Wild and desolate as this wilderness country is, it is nevertheless almost impossible for an outsider to invade its precincts without his presence being mysteriously communicated to the denizens of the hills. Whenever an invasion is accomplished secretly it is invariably engineered by some traitor who knows every nook and cranny in the mountains.
But Orlick had determined to double-cross Burton and circumvent his plan, if Belle-Ann manifested any substantial symptom of requiting his suit for her hand or yielded to his persuasions.
To-day as Orlick halted in the shade of a poplar to rest his spent horse, he rolled a cigarette contemplatively with a half smile on his lips. If Belle-Ann favored him, he told himself that he would remove every seeming obstacle that promised to come between them. This was a compact ratified with himself when he rolled the cigarette and smiled; and if he could not win her, he would at least deprive her of Lem Lutts, through the medium of a quick, desperate coup, the details of which he had already confided to Burton.
As Orlick lit his cigarette, cast the match away, and hooked his right leg over the saddle-horn, he gave himself up to the favorite meditation upon which his fancy had fed for months.

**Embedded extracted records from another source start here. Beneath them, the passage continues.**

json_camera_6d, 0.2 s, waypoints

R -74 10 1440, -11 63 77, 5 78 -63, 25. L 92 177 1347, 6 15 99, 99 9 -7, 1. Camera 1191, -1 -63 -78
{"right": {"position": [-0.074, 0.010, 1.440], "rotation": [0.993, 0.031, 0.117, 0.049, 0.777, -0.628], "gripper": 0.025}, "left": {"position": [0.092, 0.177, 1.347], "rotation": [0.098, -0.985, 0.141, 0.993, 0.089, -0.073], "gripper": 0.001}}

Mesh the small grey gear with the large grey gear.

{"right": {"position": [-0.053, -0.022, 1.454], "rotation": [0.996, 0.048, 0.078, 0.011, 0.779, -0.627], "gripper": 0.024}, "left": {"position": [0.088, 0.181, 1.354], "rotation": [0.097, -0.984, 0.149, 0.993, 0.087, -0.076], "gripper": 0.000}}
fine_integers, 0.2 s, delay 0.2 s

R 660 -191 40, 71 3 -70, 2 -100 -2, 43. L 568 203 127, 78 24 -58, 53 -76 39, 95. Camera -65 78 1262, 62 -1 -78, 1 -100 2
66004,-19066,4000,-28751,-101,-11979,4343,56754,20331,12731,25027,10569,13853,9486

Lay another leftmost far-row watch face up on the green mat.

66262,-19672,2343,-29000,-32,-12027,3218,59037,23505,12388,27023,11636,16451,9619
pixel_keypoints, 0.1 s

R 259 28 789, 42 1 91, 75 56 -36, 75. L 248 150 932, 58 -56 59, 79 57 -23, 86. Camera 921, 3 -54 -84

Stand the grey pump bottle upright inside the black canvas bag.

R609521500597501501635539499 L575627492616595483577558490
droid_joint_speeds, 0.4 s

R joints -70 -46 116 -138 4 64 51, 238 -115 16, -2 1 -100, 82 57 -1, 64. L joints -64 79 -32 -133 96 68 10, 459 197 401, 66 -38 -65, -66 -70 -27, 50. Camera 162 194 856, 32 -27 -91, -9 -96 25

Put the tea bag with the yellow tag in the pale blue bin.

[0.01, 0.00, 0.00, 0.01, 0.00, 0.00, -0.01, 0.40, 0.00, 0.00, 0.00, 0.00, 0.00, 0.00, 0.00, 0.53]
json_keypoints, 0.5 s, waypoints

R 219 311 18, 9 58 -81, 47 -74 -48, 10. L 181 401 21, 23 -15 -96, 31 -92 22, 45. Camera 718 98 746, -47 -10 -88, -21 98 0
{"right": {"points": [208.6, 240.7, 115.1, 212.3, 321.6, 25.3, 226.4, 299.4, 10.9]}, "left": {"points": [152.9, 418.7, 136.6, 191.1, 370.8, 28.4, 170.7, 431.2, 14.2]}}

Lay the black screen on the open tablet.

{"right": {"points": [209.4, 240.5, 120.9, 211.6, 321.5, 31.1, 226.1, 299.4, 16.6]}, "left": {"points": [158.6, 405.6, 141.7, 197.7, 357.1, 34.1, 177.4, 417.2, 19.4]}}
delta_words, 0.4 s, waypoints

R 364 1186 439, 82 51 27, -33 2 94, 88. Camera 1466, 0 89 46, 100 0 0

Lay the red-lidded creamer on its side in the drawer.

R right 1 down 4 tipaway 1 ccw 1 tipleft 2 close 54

With a vain-glorious grunt he regarded his new trooper's outfit.
He was exuberantly conscious of the great roll of bank-notes bulging in his pocket. And, too, it was all easy money. He confessed this as he muttered above his breath:
"Dead easy—easier 'n easy!"
In truth, he had never imagined that one man could get hold of so much money so easily as he had done since his lucky affiliations with a certain one-eyed gentleman known as Red Herron, who engineered a nocturnal business in Louisville.
Money was a necessary adjunct, especially to a lover, and lent an atmosphere of reality to this lover's stock of artifices.
Moreover, Orlick nurtured a robust desire to see Belle-Ann's physical beauty adorned and enhanced with smart attire in emulation of the handsome girls that met his admiring eyes in the streets of Louisville. Orlick's fancy, furthermore, had the hardihood to picture his wedding tour, with Belle-Ann as his wife.
Their trip on a luxurious Pullman train to Omaha! Ah, how the people would stare at this lovely, stylish girl—his wife! And he had the money in his pocket at this moment, and knew where to get more.